OPINIONFinancing

Kiosks won't save restaurant labor costs, at least not immediately

Consumers are slow to adapt to the new technology, so don’t expect quick improvement, says RB’s The Bottom Line.

The Bottom Line

I have a McDonald’s within 1 mile of my house, which makes me exactly like most Americans. It recently added kiosks, and so I stopped by on Monday when the chain rolled out its fresh-beef quarter-pound burgers nationwide.

For the most part, everything went smoothly: I ordered my meal, took a number, sat down and got my food within four minutes.

I then sat there for a relatively busy, 45-minute lunch and watched a parade of customers completely ignore the giant touchscreens with “ORDER HERE” in big letters, only to stand in line at the one order taker.

At most, people would look at the kiosks, scratch their heads and then do what they’ve done at McDonald’s for 60 years: order from a human being.

This is just one location, and that one location did not have an order helper who could have directed diners to those kiosks. On top of that, the kiosks were new to the restaurant. Customers likely didn’t know what to do with them.

In addition, McDonald’s has a high percentage of cash users, either because they have low incomes or they are kids without credit cards. Cash customers can use the kiosks, but they have to take their order to the counter, anyway.

But the story illustrates the short-term limits of self-order devices: Consumers can be slow to adapt to new technology. And that will limit their benefits.

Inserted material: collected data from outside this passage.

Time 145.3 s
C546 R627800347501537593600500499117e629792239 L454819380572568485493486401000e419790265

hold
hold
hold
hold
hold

Rather than help them keep labor costs lower, companies will have to staff as they always did until people see the kiosks’ benefits. Or, if the restaurants want customers to use the technology, they’re going to have to devote staff to helping them use the devices. So that means higher labor costs in the short term.

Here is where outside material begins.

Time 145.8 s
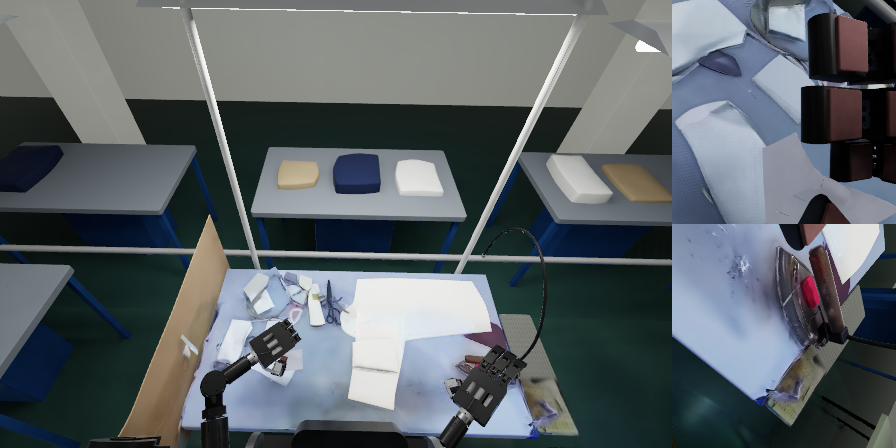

And this is a common theme. Earlier this year, Subway executives indicated they wouldn’t include kiosks in its new redesign because customers didn’t really use them: They frequently tried the kiosks only to go and order their sandwich they way they always did.

“They’ll play with the kiosk and then just go talk to staff members and order their sandwich, anyway,” Trevor Haynes, who is now interim CEO at the chain, said in January. “We have customers who come in, play with their order and then don’t complete it and go to the counter. It’s like a little gaming.”

Tabletop tablets, meanwhile, haven’t quite saved casual-dining chains, despite allegedly removing a “pain point.”

Coffee chains such as Starbucks, meanwhile, are finding there are limits to mobile ordering—namely, that there are only so many people who will put a restaurant app on their phone, regardless of the convenience it may offer.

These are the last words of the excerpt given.